作者与单位 Authors & Affiliations
Kevin White1, Albus Kilili2, Hanna Ha2, Dennis Eastburn1, Nathan Jayne1, Salvatore Camiolo2, Zhoutao Chen1, Bruce Seligmann1
1BioSpyder Technologies, Inc., Carlsbad, CA,2BioClavis, LTD, Glasgow, United Kingdom
摘要 Abstract
Background: Single-cell RNA sequencing (scRNA-seq) technologies enable characterization of cellular heterogeneity and rare cell types, and mapping of cell states in complex tissues. However, scRNA-seq performance in clinical samples is limited by RNA degradation, fragmentation, or inherently low RNA abundance. Peripheral blood mononuclear cells (PBMCs) are a common low RNA, heterogeneous sample, while formalin-fixed paraffin-embedded (FFPE) tissues, an invaluable archive of human samples, often contain degraded RNA of poor quality/quantity, due to tissue processing. Thus, TempO-LINC, a targeted, instrument-free single-cell transcriptomics assay, was designed for high-throughput gene expression profiling with strong tolerance to low RNA integrity. Here, we report that TempO-LINC enables robust gene expression profiling and rare cell subtype detection in human PBMCs and dissociated FFPE tissues from human and mouse.
Methods: The TempO-LINC assay is a scalable, combinatorial split-pool barcoding approach to uniquely index RNA molecules in fixed cells/nuclei. Cryopreserved PBMCs from three donors were fixed using the TempO-LINC Fixation Kit and profiled with the TempO-Seq human whole transcriptome v2.1 probe set. FFPE blocks from human lung and mouse brain were sectioned, two 30µm thick sections per block, deparaffinized, enzymatically dissociated, filtered, and then processed with the TempO-LINC Fixation Kit. TempO-LINC scRNA-seq was performed on FFPE lung and brain using the human whole transcriptome v2.1 and mouse whole transcriptome v1.1 probe sets, respectively. Data processing and visualization were performed using the open-source Python Scanpy and R Bioconductor packages.

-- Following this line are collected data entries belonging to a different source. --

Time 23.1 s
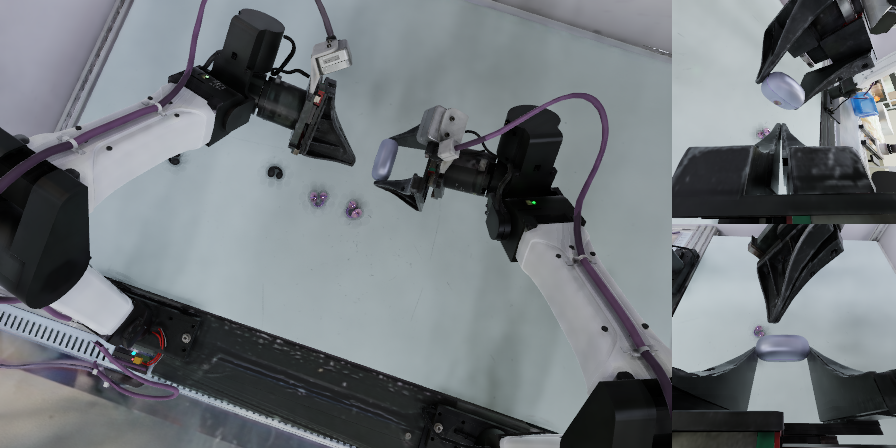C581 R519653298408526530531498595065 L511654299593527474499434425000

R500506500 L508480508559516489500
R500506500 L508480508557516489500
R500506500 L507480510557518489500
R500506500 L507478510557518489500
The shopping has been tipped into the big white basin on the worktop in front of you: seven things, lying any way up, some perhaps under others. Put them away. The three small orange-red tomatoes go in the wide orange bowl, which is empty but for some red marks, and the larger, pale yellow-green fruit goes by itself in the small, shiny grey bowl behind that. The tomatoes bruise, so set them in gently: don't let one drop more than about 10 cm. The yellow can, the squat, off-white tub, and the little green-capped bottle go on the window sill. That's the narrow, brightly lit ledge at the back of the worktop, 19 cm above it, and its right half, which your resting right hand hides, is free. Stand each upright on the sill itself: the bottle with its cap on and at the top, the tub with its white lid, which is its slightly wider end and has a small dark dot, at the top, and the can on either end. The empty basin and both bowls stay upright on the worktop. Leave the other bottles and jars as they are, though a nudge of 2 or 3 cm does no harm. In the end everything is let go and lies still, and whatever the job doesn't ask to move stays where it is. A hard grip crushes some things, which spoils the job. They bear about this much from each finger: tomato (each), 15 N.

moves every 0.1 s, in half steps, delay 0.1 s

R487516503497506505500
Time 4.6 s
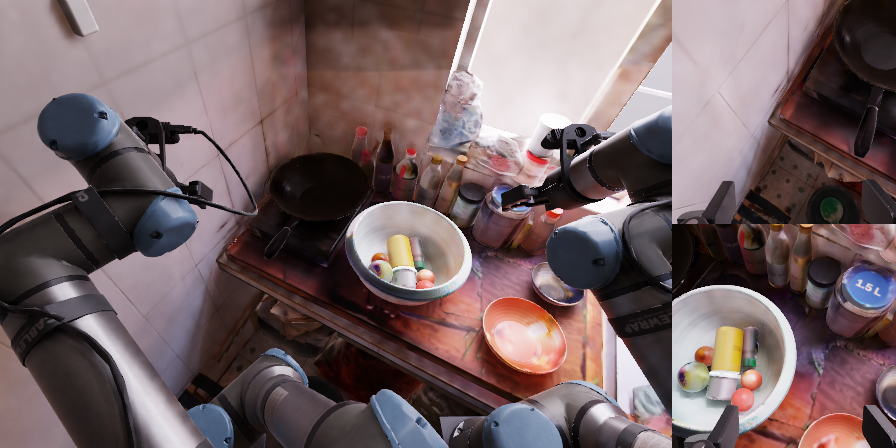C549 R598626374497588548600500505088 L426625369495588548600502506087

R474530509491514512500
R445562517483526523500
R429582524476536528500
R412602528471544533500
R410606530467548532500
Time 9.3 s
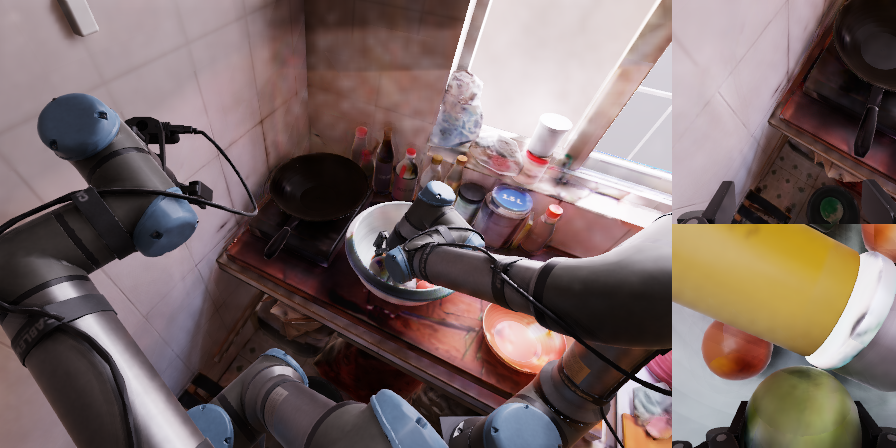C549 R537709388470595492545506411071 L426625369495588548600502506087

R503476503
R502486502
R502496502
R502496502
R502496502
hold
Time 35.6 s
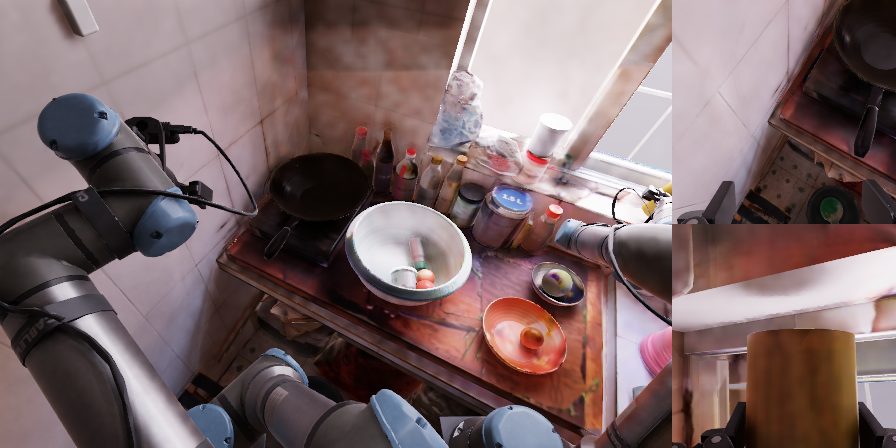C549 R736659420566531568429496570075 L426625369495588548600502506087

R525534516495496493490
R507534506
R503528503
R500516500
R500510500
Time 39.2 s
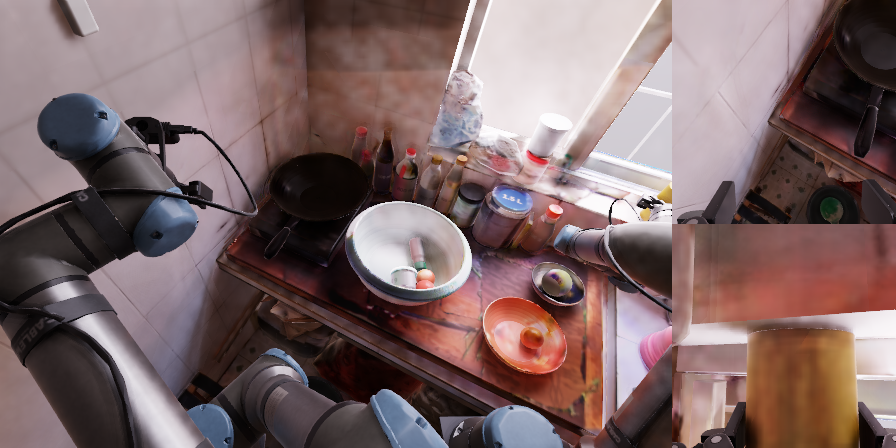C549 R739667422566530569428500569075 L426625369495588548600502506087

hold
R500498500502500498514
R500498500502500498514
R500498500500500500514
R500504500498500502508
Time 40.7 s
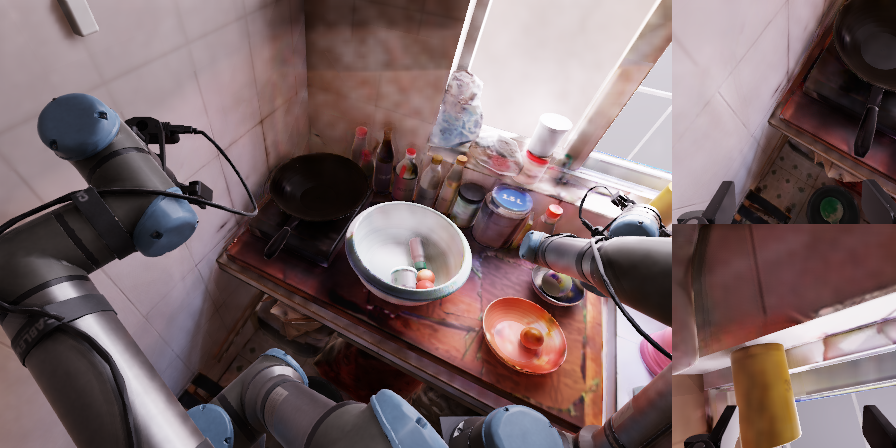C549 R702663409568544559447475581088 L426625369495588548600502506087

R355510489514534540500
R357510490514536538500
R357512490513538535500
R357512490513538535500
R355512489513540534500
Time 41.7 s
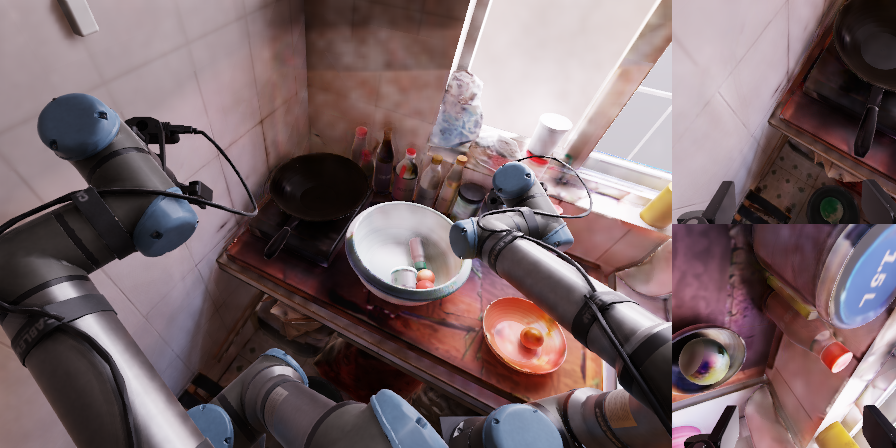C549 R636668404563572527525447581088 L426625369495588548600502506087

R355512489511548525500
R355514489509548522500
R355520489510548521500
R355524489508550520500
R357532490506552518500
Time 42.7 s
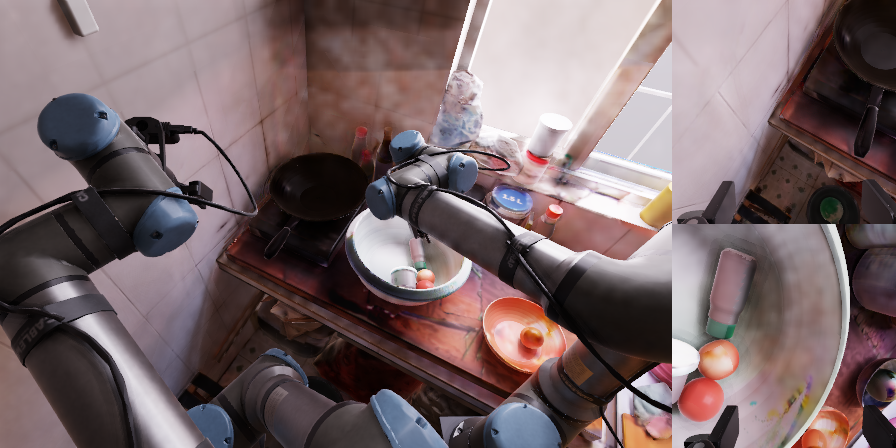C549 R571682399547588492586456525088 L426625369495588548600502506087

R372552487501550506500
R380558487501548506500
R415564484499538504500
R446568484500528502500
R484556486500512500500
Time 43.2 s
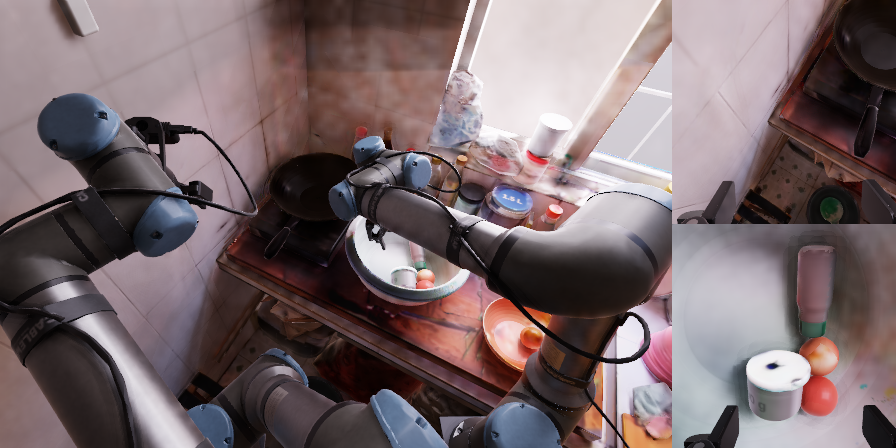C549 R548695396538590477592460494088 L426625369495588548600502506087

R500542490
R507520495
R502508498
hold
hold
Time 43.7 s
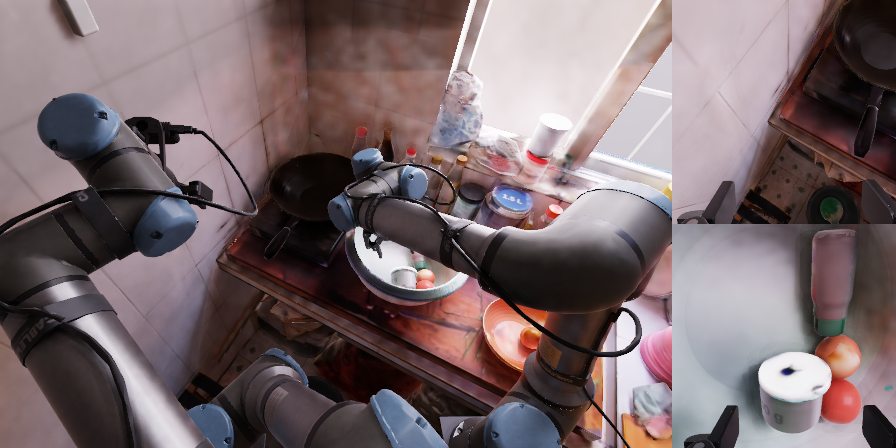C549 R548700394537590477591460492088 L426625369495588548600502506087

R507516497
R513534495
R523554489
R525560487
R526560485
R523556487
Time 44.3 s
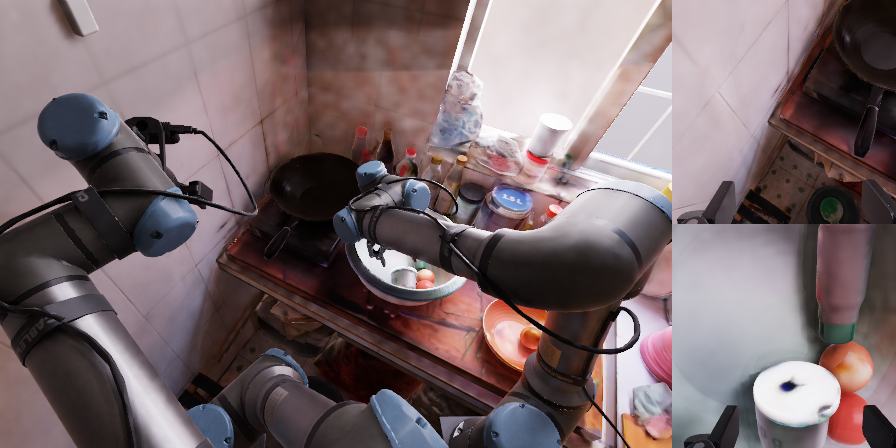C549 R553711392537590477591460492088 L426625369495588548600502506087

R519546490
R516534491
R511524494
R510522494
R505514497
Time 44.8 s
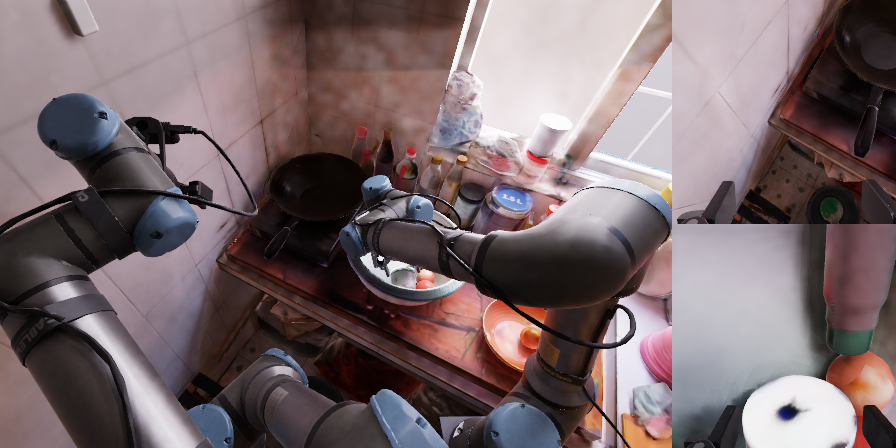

Results: Analysis of 12,027 PBMCs revealed 16 transcriptionally distinct cell populations, including major classes of blood/immune cell subsets, and rarer cell populations of hematopoietic stem/progenitor cells and proliferating CD4+ T cells, demonstrating high sensitivity in low-RNA contexts. TempO-LINC successfully generated FFPE single-cell expression profiles with mean mapping rates from 71-93% and ~1,000 genes detected per cell. UMAP data shows clearly defined cell subtypes from dissociated FFPE lung and brain tissues.
Conclusion : The TempO-LINC scRNA-seq assay enables high-resolution gene expression profiling across heterogenous, low-RNA PBMCs and FFPE samples. These results highlight the assay's high sensitivity in determining rare cell types from samples with degraded RNA. Applying TempO-LINC scRNA-seq on FFPE specimens unlocks new opportunities in precision medicine, biomarker discovery, and mechanistic toxicology.